Varenicline is a smoking cessation aid for which limited data exist concerning safety during human pregnancy. This multicentre prospective observational comparative cohort study was undertaken using surveillance data collected by the European Network of Teratology Information Services. The study sample consisted of 89 varenicline exposed pregnancies and two matched comparator groups; 267 non-teratogen exposed (NTE) controls and 78 exposed to nicotine replacement therapy or bupropion (NRT/B) for smoking cessation. For all exposed pregnancies, varenicline use only occurred in the first trimester, with a considerable proportion discontinuing use in the very early stages of pregnancy. The major congenital malformation rate (n=2/89, 2.25%) was in keeping with the expected background rate (2-4%), and was not significantly increased for first trimester varenicline-exposed infants in comparison with non-exposed controls (vs. NTE: OR 2.02, 95%CI 0.166 to 17.9, vs. NRT/B OR 0.874, 95%CI 0.0620 to 12.3). However, the small sample size produced very imprecise risk estimates.
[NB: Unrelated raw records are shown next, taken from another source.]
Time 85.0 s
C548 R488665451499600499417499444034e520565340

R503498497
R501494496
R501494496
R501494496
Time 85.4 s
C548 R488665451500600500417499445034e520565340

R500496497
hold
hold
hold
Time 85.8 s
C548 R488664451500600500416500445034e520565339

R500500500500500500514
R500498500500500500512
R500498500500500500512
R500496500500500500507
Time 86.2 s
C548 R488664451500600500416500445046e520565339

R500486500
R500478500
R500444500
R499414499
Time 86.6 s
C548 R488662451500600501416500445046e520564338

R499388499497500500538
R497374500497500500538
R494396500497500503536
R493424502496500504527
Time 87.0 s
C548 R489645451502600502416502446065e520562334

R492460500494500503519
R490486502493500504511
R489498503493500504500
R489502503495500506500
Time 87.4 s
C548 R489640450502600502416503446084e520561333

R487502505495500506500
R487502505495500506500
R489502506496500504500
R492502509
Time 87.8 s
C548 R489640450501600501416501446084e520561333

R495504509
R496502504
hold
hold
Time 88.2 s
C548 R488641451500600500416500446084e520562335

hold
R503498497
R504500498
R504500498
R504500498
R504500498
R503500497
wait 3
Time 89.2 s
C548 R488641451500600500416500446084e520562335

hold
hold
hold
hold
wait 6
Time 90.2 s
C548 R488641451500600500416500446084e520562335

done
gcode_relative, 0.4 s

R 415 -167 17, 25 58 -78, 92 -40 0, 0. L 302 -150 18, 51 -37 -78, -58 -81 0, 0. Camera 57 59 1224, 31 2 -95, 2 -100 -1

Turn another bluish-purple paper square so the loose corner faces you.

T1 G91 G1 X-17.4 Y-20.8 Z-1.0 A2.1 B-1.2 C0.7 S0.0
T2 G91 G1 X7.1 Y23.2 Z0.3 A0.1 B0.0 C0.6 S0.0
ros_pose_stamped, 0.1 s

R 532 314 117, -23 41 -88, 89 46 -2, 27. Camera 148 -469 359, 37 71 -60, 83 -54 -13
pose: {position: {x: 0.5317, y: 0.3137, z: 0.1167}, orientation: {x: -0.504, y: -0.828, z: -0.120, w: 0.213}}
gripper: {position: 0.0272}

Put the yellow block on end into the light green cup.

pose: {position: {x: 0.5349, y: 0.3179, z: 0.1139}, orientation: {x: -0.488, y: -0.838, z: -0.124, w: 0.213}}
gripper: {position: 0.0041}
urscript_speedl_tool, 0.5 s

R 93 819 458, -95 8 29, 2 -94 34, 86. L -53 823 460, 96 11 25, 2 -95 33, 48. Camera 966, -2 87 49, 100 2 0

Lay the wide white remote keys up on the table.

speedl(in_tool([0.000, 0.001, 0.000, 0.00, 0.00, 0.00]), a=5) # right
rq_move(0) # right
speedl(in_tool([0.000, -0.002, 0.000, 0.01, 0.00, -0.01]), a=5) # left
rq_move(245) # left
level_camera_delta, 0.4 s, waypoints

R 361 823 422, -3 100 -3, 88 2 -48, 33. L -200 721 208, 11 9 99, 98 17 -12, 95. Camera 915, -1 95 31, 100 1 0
Metoclopramide for nausea and vomiting of pregnancy: A Prospective Multicenter International Study

Metoclopramide is a dopamine receptor blocker that depresses the vomiting center in the brain. It readily crosses the term placenta, but whether appreciable placental transfer occurs in the first trimester is unclear. Because metoclopramide is used to treat nausea and vomiting in pregnancy, this prospective study examined the effects, if any, of intrauterine exposure to the drug in 175 women given metoclopramide who consulted six teratogen information centers in Israel, Italy, Brazil, and Canada. The control group included the same number of pregnant women consulting the same centers who used drugs known not to be embryotoxic or teratogenic. The groups were matched for age, smoking status, and alcohol consumption. Women were called 4 to 15 months after delivery. The daily dose of metoclopramide averaged 23 mg, and the mean duration of treatment was 10 days. Premature births were significantly more frequent in women taking metoclopramide (8.1% vs. 2.4%), but no increase in major malformations was noted after first-trimester exposure to the drug. When gross motor developmental milestones were monitored using the Denver Developmental Scale, no difference was found between infants of women taking metoclopramide and those of women taking other drugs. These findings suggest that women taking metoclopramide to combat nausea and vomiting in the first trimester of pregnancy probably are not at increased risk of spontaneous abortion or infant malformations.